TF in the vasculature can contribute to thrombin generation and fibrin formation after an activation event. Most of the TF on the cell surface is encrypted or “coagulation-inactive.” 21 The “decryption” step involves PS exposure, but PS exposure alone is not sufficient for the full activity of TF. Externalization of PS is a component of apoptosis. Apoptotic cells release microparticles (MPs), which are derived from various cell types (e.g. platelets, leukocytes, and endothelial cells). Endothelial MPs are directly indicative of stress or damage to endothelial cells, and may reflect endothelial inflammation. Increased circulating levels of MPs are encountered in diseases associated with vascular involvement and hypercoagulability.22–24 Fu et al. reported that another anthracycline, daunorubicin, induces PCA on endothelial cells and human umbilical vein endothelial cells through PS exposure and MP release. 20 Therefore, in the blood vessels of patients, the cell membrane may be damaged by anthracycline antineoplastic medications. Cells exposed to increased PS or TF as well as MPs may circulate through the whole body and induce blood coagulation.
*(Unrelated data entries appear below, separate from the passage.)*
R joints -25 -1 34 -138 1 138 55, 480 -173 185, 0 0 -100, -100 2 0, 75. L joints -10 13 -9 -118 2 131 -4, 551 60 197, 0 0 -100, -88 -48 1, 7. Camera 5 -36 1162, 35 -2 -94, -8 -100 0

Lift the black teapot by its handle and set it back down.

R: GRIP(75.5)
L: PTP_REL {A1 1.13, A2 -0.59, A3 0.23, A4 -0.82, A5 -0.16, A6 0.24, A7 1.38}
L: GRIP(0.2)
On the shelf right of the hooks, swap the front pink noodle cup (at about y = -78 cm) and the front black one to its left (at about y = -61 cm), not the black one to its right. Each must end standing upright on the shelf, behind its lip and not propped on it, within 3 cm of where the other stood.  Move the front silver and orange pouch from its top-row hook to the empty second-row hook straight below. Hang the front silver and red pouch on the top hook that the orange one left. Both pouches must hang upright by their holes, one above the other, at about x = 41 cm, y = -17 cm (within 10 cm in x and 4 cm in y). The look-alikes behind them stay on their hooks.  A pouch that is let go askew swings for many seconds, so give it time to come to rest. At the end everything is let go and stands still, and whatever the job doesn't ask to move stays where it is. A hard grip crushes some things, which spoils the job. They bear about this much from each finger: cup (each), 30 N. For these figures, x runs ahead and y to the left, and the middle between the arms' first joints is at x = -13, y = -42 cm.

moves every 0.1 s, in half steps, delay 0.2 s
We intend to further investigate changes in the secretion of the anticoagulant proteins, protein C and protein S, from hepatocytes and thrombomodulin expression in vascular endothelial cells due to treatment by antineoplastic drugs. D-dimer is a marker used in the diagnosis of DVT. For DVT prevention in the treatment of patients with lymphoid tumors, monitoring of D-dimer levels and consideration of anticoagulant therapy may be necessary.
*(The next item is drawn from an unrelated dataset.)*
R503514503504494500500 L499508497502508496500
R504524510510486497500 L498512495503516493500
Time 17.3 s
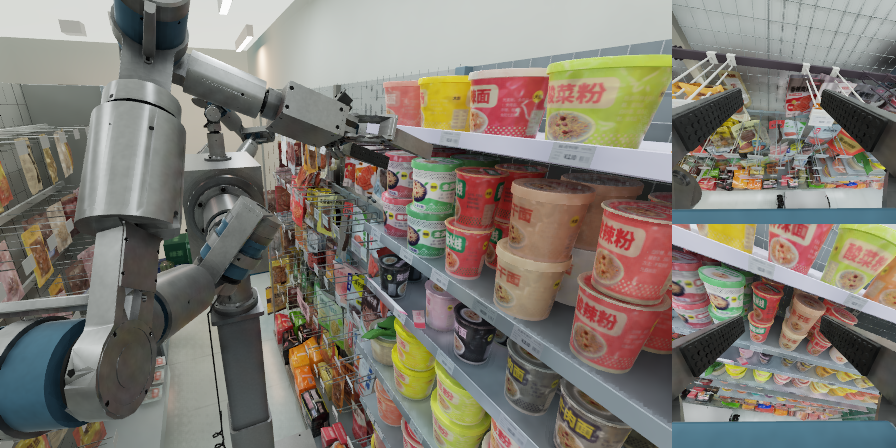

Limitations of this study may be as follows. Our laboratory methods presented in this study do not include whole blood assay. Intravascular PCA is mainly dependent upon coagulation activity in plasma but may be also influenced in part by blood cells such as platelets, monocytes, neutrophils, and erythrocytes. We are now preparing inclusion of a whole blood assay, rotational thromoboelastometry into our laboratory assessment of PCA by antineoplastic drugs. Furthermore, in vivo intravascular PCA reflect patients’ performance status and vascular integrity. While we always have to take patients’ clinical status into consideration, our laboratory methods presented here are well compatible with procoagulant effects in real clinical scenes. Therefore, in conclusion, our cell line and plasma-based laboratory methods may be simple and helpful to evaluate procoagulant effects of antineoplastic drugs.
Footnotes
Acknowledgements
Misae Tsunaka and Reina Arai contributed equally to this study. This study was presented in part at the 24th and 25th Congress of the International Society of Thrombosis and Haemostasis, Amsterdam, The Netherlands, July 2013 and Toronto, ON, Canada, June 2015.
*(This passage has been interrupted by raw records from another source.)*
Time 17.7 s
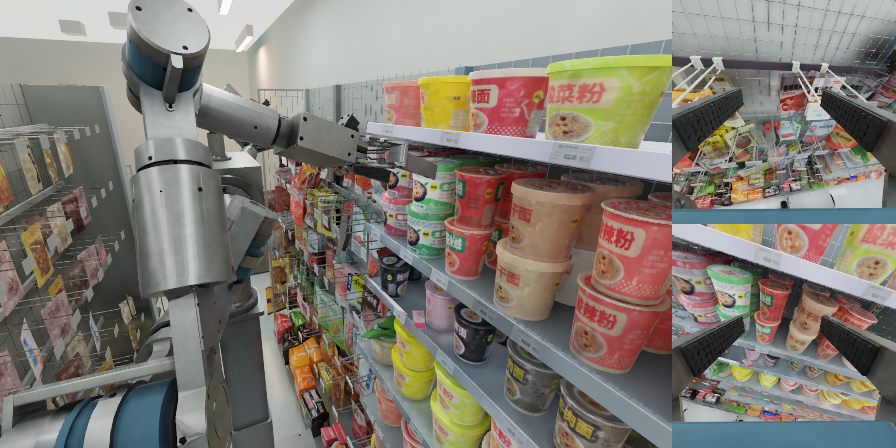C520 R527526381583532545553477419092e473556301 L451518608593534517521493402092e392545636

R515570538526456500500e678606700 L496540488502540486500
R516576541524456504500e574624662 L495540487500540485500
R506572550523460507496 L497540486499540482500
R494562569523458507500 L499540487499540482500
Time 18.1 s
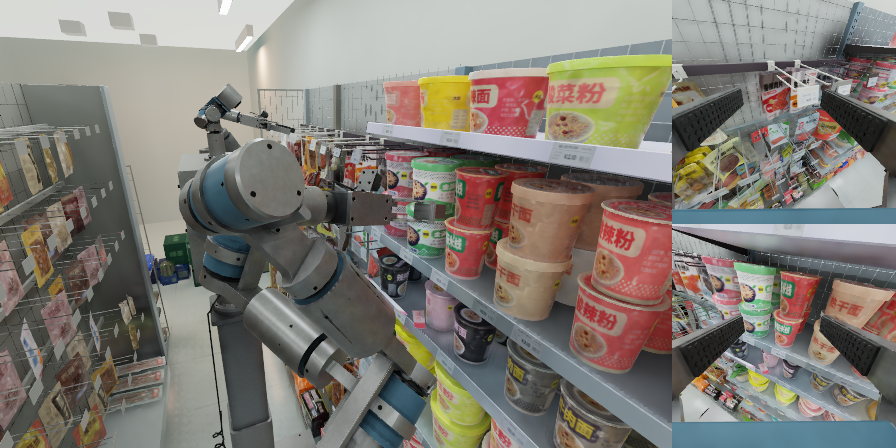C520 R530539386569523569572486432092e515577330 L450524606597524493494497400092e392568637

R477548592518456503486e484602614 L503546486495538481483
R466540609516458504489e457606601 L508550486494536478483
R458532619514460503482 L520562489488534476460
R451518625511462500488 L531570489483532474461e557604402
Declaration of conflicting interests
The author(s) declared no potential conflicts of interest with respect to the research, authorship, and/or publication of this article.
Ethical approval
The study protocol was approved by the Ethics Committee of the Faculty of Medicine, Tokyo Medical and Dental University, Tokyo, Japan (no. 1730).
Funding
The author(s) received no financial support for the research, authorship, and/or publication of this article.
Informed consent
Written informed consent was obtained from all subjects before the study.